Engineering on the brain

Doctors, engineers and other experts work together to treat tremor, stroke, and spinal cord injuries at the UW Center for Sensorimotor Neural Engineering.

The idea came up over lunch. Howard Chizeck, co-director of the UW Biorobotics Lab, was brainstorming with neurosurgeon Jeff Ojemann and several others about treating tremors by electrically stimulating the brain. They started cooking up plans to improve existing technology. “We literally drew it out on a napkin,” says Chizeck.

Now, a few years later, their sketched-out conversation is a full-fledged study—one with human participants who are using their brains’ own signals to control a tremor-reducing device implanted deep inside their heads. This innovative project is the kind of inspired collaboration at the core of the UW’s Center for Sensorimotor Neural Engineering.

Established in 2011 and funded by the National Science Foundation, the CSNE specializes in brain-computer research and supports such projects as reanimating limbs and helping the brain compensate for injury and disease. Based at the UW and working with partners at MIT and San Diego State University, the research center brings together engineers, medical specialists, neuroscientists, statisticians, psychologists and ethicists.

Essential tremor, the most common movement disorder, affects about 7 million Americans. This nervous-system condition presents as a rhythmic shaking, particularly when a person is trying to perform a task. Efforts like holding a water glass, writing and eating can be difficult. The cause is unknown and the tremor worsens over time.

Most of the time, this disorder is treated with drugs. But medication affects people in different ways, says Chizeck. For some, the drugs don’t work at all. These patients are candidates for deep brain stimulation, which involves surgically implanting electrodes into the brain. An electrical pulse quells the tremor. But for a variety of reasons, this technology is not ideal, says Chizeck. In its current form, the stimulator runs all the time, which shortens the life of its battery. There are times when a person may not need the stimulation, and there are side effects, which range from inhibiting speech to causing tingling in extremities.

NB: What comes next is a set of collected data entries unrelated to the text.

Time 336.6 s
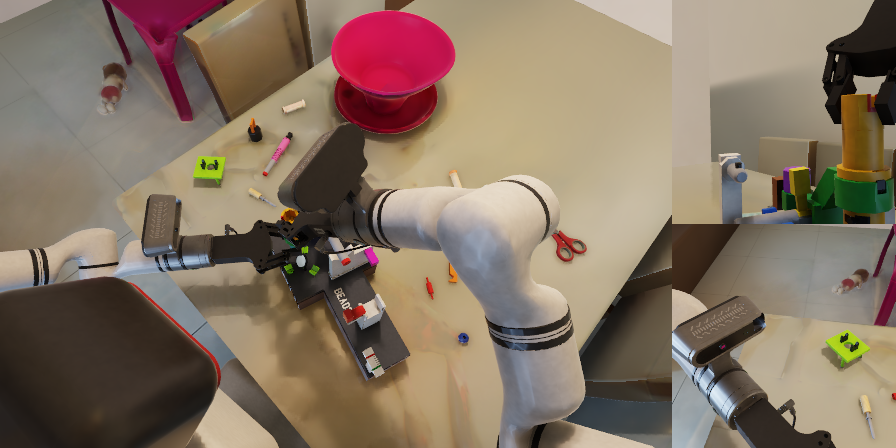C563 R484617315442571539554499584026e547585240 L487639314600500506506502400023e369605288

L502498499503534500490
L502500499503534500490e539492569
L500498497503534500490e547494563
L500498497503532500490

Doctors and scientists are still puzzling out why deep brain stimulation works. The FDA approved the idea of planting electrodes in the brain to treat issues like Parkinson’s disease and essential tremor in 2002. Portable batteries and biocompatible materials have made it easier to do. Today, about 200,000 people have clinically-approved implants suppressing their tremors.

The project is paving the way for new cutting-edge neurotechnologies being developed at the center that will improve the quality of life of individuals with stroke, spinal cord injury and other neurological conditions.

Rajesh Rao, co-director of the Center for Sensorimotor Neural Engineering

The CSNE team, which includes UW neurosurgeon Andrew Ko, is using a stimulator produced by Minneapolis-based Medtronic, in which a device similar to a pacemaker is implanted beneath the collarbone. Connective wires run up the neck and the back of the head and into the brain to the electrodes. Using a stimulator all the time might not be necessary, says Maggie Thompson, an electrical engineering Ph.D. student working with patients in this trial. The tremors and their challenges may be less of an issue at different times of day, she says. When a person is sleeping, for example, he or she experiences fewer tremors. That the battery has to be surgically replaced every three to five years is also a concern. So Chizeck’s team set about creating a closed-loop system that could be turned on and off using signals from a person’s own brain.

During the surgery to implant the deep brain electrodes, Ko places another set of electrodes on top of the brain to read and communicate tremors and impending movement to the deep brain device. The signals from the second set of electrodes turn on the electrical stimulation to stop the tremors. Not only does the closed-loop system respond to the patient’s own activity, it also collects data for the researchers. “We’ve got kind of a new microscope into the brain,” says Chizeck. Over time, the data they collect will help the team understand how the brain adapts to the technology.

While Thompson and student colleagues Ben Ferleger, Andrew Haddock and recent Ph.D. Brady Houston are working with patients, studying them as they perform particular physical tasks, their lab mate, Timothy Brown, asks a series of questions about how they’re responding to the device. “I’m interested in what happens if you cause a change to something that serves your identity and your locus of control,” says Brown, a philosophy graduate student who studies the ethics of neural technology. He explores the moral questions around whether having a computer inside a person changes their identity and agency. “We wanted to address the ethics of using this technology up front, not as Band-Aids later on,” says Chizeck, adding that a neuro-ethics focus is central to the work done through the center.

Other members of the project—which is funded by Medtronic, the National Science Foundation and the center—are helping refine the stimulation pattern and improve the software and algorithms to be more responsive to the patient. They have found that the closed-loop system seems to work better, gives the batteries longer life, reduces tremor, offers users better control in their hands and has fewer side effects.

“The essential tremor project is a perfect example of how the CSNE is catalyzing path-breaking interdisciplinary research at the UW,” says Rajesh Rao, co-director of the CSNE. “The project is paving the way for new cutting-edge neurotechnologies being developed at the center that will improve the quality of life of individuals with stroke, spinal cord injury and other neurological conditions.”